Design and construction
- Architects: Sutomo Kusnadi; Sigit Margono;

= Sura and Baya Statue =

Statue in Surabaya

Sura and Baya Statue (Patung Sura dan Baya; ꦥꦠꦸꦁꦱꦸꦫꦭꦤ꧀ꦧꦪ) are one of the most famous icons of the city of Surabaya in East Java, Indonesia. The statue consists of two types of animals, shark and crocodile. The statue is found in three places across the city.

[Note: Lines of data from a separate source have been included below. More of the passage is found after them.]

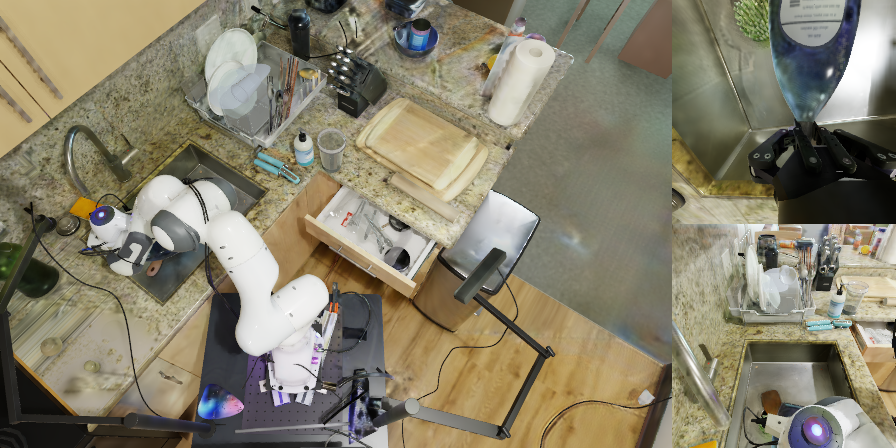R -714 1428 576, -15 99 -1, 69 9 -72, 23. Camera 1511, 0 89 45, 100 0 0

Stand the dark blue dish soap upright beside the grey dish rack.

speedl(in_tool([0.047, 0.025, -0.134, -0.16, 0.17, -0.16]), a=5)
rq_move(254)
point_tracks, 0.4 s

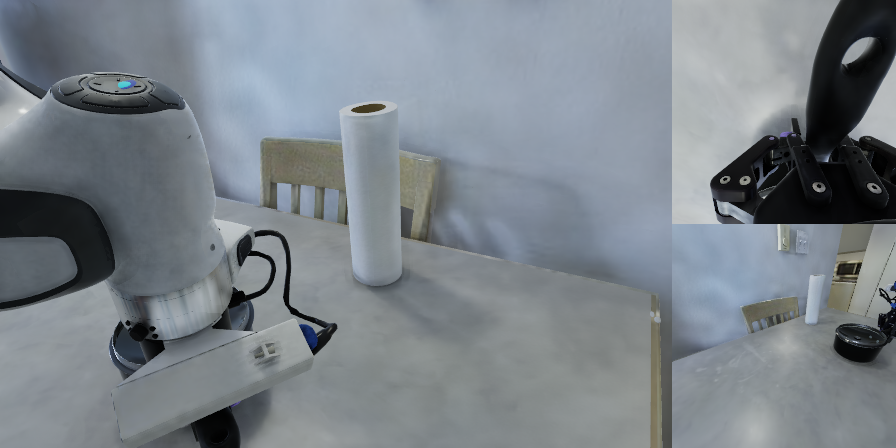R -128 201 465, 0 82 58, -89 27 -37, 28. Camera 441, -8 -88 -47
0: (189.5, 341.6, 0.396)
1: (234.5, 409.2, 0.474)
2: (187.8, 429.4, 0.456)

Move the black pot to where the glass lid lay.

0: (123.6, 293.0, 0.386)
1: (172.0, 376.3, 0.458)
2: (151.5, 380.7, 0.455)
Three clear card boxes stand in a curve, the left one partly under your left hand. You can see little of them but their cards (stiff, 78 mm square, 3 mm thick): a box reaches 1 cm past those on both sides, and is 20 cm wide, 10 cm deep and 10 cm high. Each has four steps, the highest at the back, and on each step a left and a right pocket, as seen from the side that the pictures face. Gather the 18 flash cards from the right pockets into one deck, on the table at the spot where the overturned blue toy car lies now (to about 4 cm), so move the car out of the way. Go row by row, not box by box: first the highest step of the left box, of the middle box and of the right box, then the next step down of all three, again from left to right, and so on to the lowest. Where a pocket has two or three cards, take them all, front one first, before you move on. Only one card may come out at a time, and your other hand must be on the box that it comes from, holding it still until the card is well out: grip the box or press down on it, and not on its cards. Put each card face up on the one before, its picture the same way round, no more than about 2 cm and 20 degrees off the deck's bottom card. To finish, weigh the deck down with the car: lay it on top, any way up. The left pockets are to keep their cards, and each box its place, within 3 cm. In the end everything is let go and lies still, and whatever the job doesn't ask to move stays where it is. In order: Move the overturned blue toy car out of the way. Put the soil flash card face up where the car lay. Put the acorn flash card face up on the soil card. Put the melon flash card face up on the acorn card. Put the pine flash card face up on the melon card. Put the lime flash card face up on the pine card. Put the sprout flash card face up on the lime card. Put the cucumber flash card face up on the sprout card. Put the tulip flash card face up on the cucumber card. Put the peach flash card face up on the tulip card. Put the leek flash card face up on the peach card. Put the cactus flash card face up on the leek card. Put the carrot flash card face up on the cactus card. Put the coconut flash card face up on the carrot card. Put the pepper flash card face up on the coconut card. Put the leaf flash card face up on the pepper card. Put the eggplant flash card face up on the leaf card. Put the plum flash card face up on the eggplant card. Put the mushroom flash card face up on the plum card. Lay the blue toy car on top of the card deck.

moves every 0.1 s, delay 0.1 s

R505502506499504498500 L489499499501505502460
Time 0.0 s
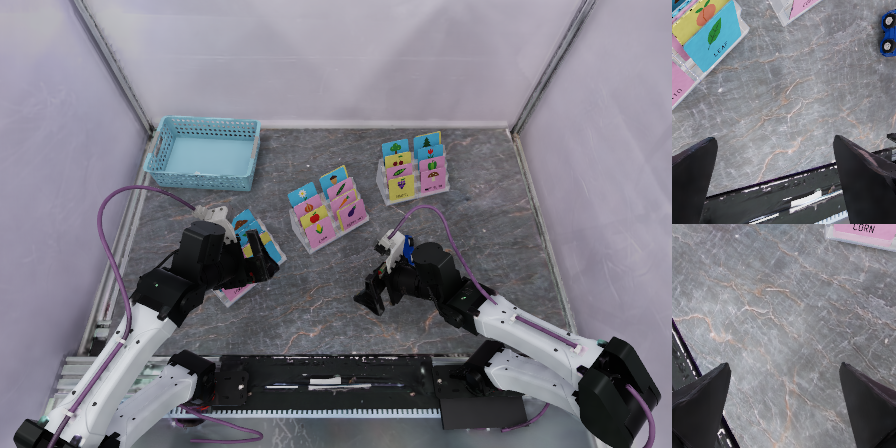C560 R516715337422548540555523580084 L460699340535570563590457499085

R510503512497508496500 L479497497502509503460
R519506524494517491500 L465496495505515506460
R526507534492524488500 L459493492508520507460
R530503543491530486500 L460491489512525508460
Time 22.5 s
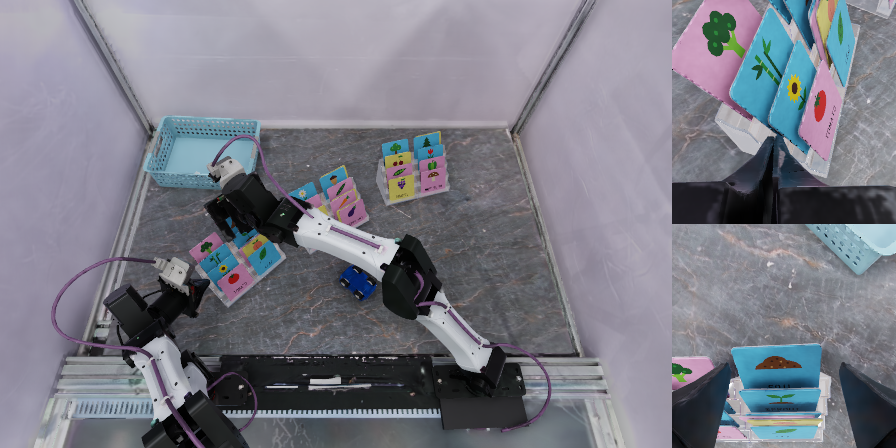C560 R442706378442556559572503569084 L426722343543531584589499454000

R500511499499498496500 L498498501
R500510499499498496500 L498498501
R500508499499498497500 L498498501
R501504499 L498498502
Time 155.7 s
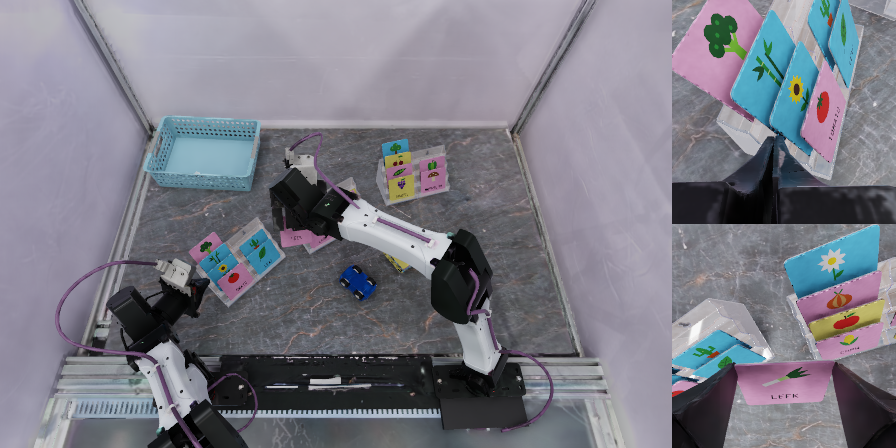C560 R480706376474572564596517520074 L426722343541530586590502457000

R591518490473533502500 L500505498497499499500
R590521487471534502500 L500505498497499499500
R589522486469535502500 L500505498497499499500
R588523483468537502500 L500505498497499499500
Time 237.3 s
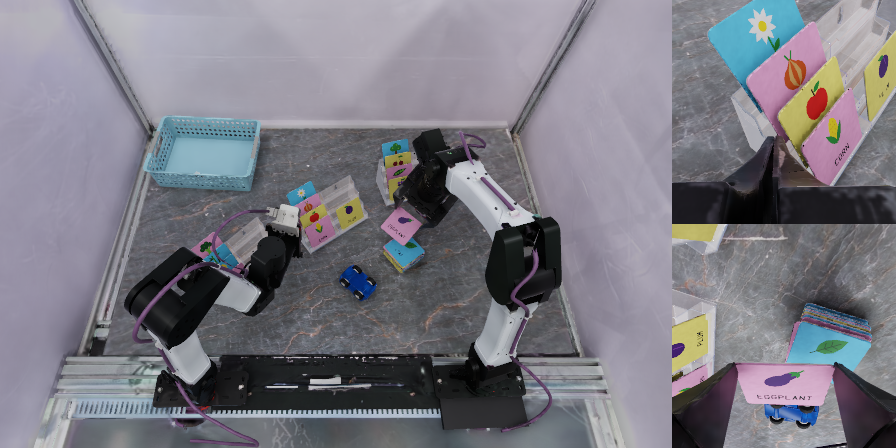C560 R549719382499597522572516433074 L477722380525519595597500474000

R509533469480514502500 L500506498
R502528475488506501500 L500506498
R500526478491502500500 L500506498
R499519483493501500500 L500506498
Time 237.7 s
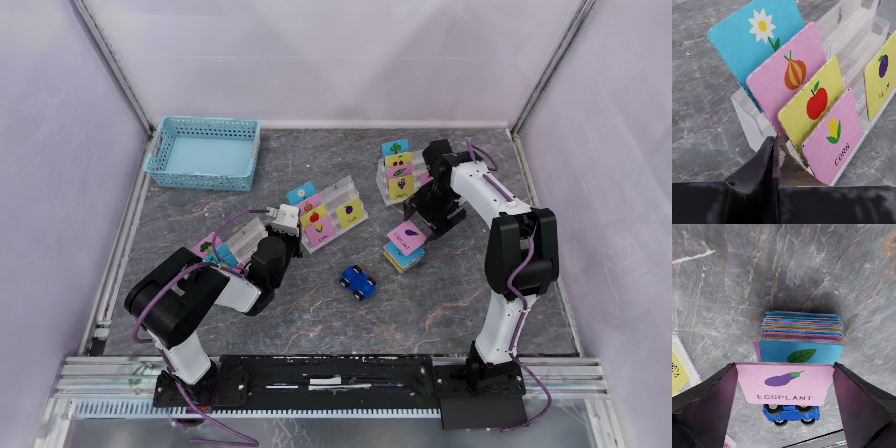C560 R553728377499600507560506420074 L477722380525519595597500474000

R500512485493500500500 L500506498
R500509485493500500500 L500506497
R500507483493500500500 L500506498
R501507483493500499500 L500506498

== Meaning of Philosophy ==
=== According to Legend ===

Sura and Baya image as a coat of arms of Surabaya.

The Sura and Crocodile statues contain folklore or legends about the Sura fish and crocodiles. According to legend, a long time ago there was a big fight between sura fish and crocodiles somewhere. The first fight was because there were sura fish that left the area towards the river. Knowing this, the crocodile who was the ruler of the land felt unwelcome and asked the sura fish to return to the sea. From there, a big fight took place to successfully return the sura fish to the sea. Therefore, it is not surprising that the shape of the statue shows two animals fighting. However, the place where the battle took place was named "Surabaya".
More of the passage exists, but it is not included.